The facility had been locked down, of course. It had been designed with almost as many door puzzles and concealed passages as Trevor's mansion, built a decade earlier. Oswell Spencer, one of Umbrella's co-founders, had been obsessed with spy movies and books, and as paranoid as any megalomaniac, which made for an extremely secure lockdown. There were hidden keys, doors that wouldn't open without missing pieces, even a room or two designed to trap unwary intruders. It wouldn't be easy for anyone to escape.

But there were other false men seeded throughout the complex, men created by the many, each prepared to infect any and all who came near; they had helped spread the virus in the first place. He

could use them now to open the training facility, to collect keys and unlock doors, to ensure that the man and woman would at least have a chance to survive. It was a slight chance—the false men weren't the only virus carriers roaming the halls—but they had already proven themselves to be more resilient than most.

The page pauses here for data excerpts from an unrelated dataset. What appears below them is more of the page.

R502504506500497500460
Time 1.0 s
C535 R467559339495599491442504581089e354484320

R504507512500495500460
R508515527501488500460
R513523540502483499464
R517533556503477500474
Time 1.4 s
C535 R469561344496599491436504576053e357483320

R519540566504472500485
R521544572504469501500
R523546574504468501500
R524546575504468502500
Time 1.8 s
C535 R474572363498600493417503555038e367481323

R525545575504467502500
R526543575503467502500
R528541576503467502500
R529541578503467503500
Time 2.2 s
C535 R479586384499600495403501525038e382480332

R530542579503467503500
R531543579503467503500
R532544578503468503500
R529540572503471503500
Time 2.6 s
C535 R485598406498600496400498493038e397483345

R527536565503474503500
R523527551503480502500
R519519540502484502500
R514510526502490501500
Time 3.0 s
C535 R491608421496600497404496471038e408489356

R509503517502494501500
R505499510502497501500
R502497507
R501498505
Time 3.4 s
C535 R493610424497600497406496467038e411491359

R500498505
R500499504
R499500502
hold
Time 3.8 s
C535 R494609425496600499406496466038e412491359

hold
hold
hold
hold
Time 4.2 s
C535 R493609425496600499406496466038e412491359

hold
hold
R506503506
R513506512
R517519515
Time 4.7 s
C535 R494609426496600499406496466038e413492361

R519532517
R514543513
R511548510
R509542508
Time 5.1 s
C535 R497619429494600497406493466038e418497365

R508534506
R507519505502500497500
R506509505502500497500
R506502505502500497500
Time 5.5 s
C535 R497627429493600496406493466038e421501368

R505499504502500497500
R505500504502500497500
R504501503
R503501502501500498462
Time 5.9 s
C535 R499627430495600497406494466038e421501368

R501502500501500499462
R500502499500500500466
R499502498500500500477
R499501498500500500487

The young man laughed, thinking of Albert and William, wondering what they were thinking; James Marcus's brightest students, working damage control for Umbrella. After all these years. It was an irony beyond measure.

The children cooed, covered him, delighted in his laughter and sang their own sweet song, a song of chaos and interdependence as their cool, slick bodies, filled with the blood of his enemies, merged and enveloped him.

“. . . breeds power. Power is life.” The powerful voice faded, the great hall falling silent once more. It had to be a recording or something, it didn't sound live, but someone had turned it on—and she thought she had an idea of who. She turned her attention back to the portrait of Dr. Marcus and felt a shiver run down her spine.

“Well, that was creepy,” Billy said.